A long-overdue reset for the Federal Reserve
The Powell era closed with the central bank in a difficult position: inflation still above target, the federal balance sheet bloated by years of crisis-era purchases, public trust in the institution at one of its lowest points in decades, and bipartisan questions about mission creep and political capture. Whether or not one supported Trump’s choice, the case for a fresh chair with a sharply different intellectual framework is strong. Warsh’s combination of crisis-era experience, market sophistication, and explicit commitment to a narrower Fed mandate offers a real opportunity for the institution to reset.
He starts the job on Friday afternoon. The FOMC’s next scheduled meeting is June 17 and 18. Markets will be watching every gesture, every speech, and every dot in the next Summary of Economic Projections to read the new chair’s true intentions. The Fed Warsh inherits is a powerful and politically exposed institution. What it becomes under his leadership will shape the US economy for years.

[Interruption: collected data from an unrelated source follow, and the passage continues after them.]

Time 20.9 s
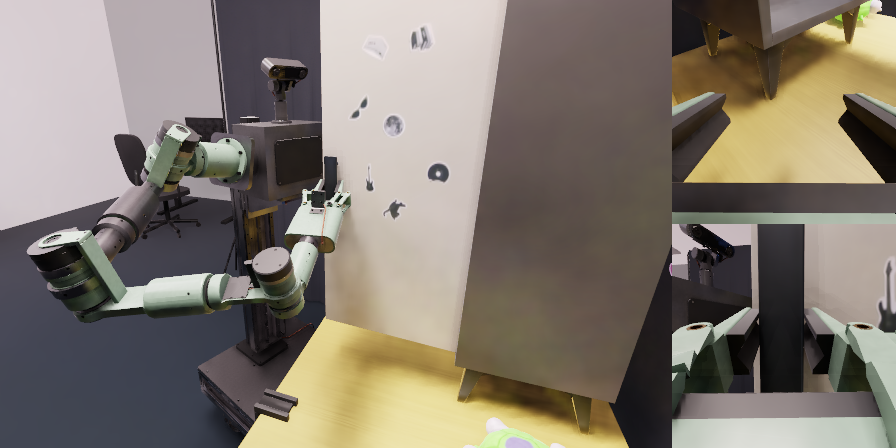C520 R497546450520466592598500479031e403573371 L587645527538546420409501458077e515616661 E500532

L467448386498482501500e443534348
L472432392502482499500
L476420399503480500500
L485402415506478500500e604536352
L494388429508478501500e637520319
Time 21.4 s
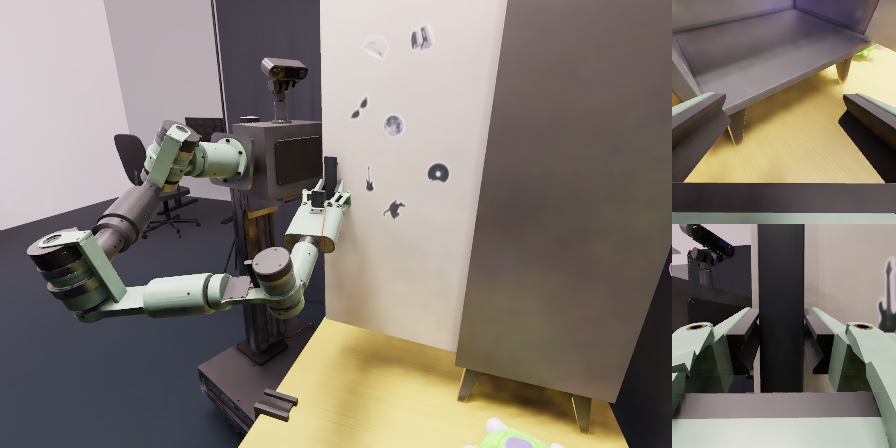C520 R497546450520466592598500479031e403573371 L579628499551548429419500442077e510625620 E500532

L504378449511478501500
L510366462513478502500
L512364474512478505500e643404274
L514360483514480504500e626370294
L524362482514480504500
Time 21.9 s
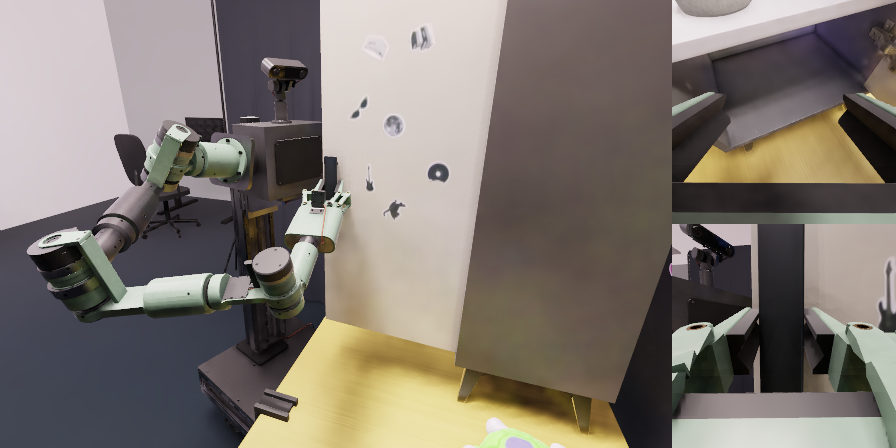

Frequently Asked Questions
Why was Kevin Warsh sworn in at the White House instead of at the Fed?
President Trump chose to host the swearing-in inside the White House to signal personal ownership of the Fed chair selection and a closer working relationship between the executive branch and the central bank. It is the first Fed chair swearing-in at the White House since Alan Greenspan in 1987, and the location has been criticized by Fed independence advocates while welcomed by Trump’s economic team.

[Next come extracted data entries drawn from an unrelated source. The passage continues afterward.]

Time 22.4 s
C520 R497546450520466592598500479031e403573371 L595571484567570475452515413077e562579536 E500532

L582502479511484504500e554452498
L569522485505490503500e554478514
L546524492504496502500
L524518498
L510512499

What is Kevin Warsh's background?
Warsh served as a Federal Reserve governor from 2006 to 2011, where he was the Fed’s central liaison to Wall Street during the 2008 financial crisis. He helped orchestrate the Bear Stearns sale, was involved in the AIG bailout, and resigned from the board in 2011 after opposing the second round of quantitative easing. He spent the following 15 years at Stanford’s Hoover Institution and was nominated by President Trump in January 2026 to chair the Fed.
Will Warsh cut interest rates immediately?

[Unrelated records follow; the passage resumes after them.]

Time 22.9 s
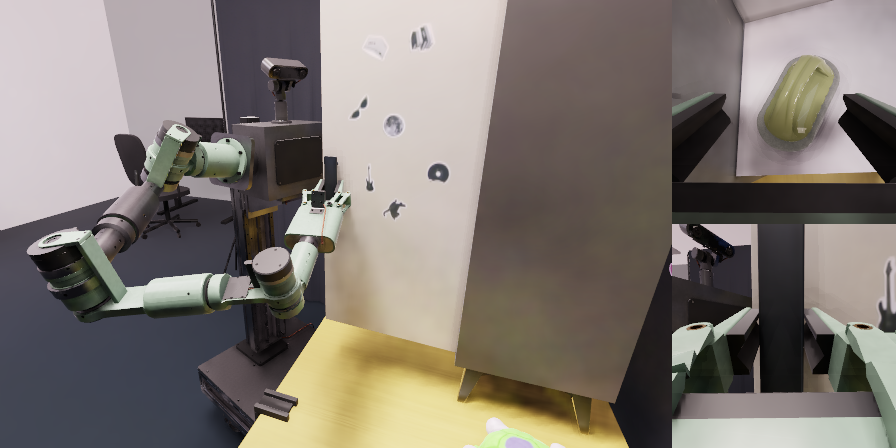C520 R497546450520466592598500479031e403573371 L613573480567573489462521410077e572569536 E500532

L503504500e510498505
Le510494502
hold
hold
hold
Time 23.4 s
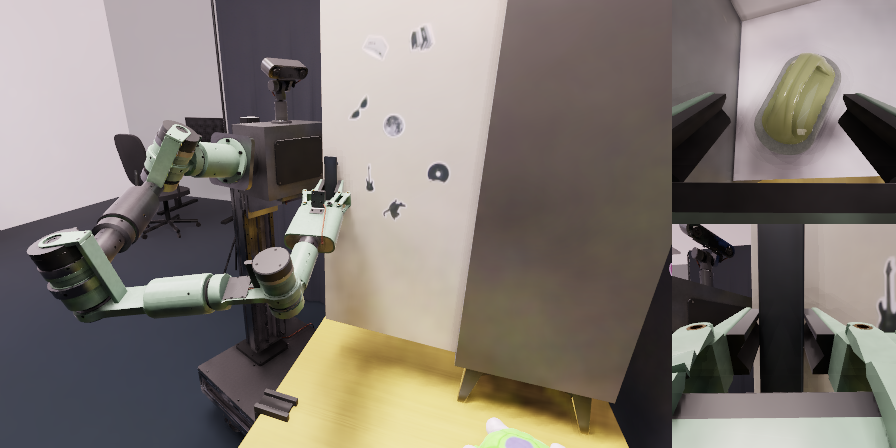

Almost certainly not. In his Senate testimony Warsh emphasized that the Fed must restore price stability before considering rate cuts and committed to act as a “strictly independent” chair. The current federal funds rate target sits at 4.25 to 4.50 percent. Most economists expect Warsh to hold rates through the summer and potentially into the fall before any cuts, despite political pressure from the White House.
How is Warsh different from Jerome Powell?
Warsh has been more critical of large-scale asset purchases, more skeptical of forward guidance, and more focused on shrinking the Fed’s balance sheet than Powell was. He has also opposed the Fed’s expansion into climate stress testing and central bank digital currency work, signaling a narrower institutional mission. Markets see Warsh as more hawkish on inflation but also more deregulatory toward banks.
What does Warsh's confirmation mean for the dollar?
A credible inflation-focused Warsh Fed should support the US dollar by anchoring real interest rates and signaling that the Fed will not yield to short-term political pressure to ease prematurely. The dollar firmed against the euro and yen following Warsh’s confirmation, and currency strategists expect modest dollar strength to persist through the summer if Warsh holds the rate line.
How long will Kevin Warsh serve as Fed chair?
The Fed chair serves a four-year term, which means Warsh’s term will run through May 2030. He will continue serving as a member of the Board of Governors after that if he chooses, since governor terms are 14 years. The next FOMC meeting under Warsh is scheduled for June 17 and 18.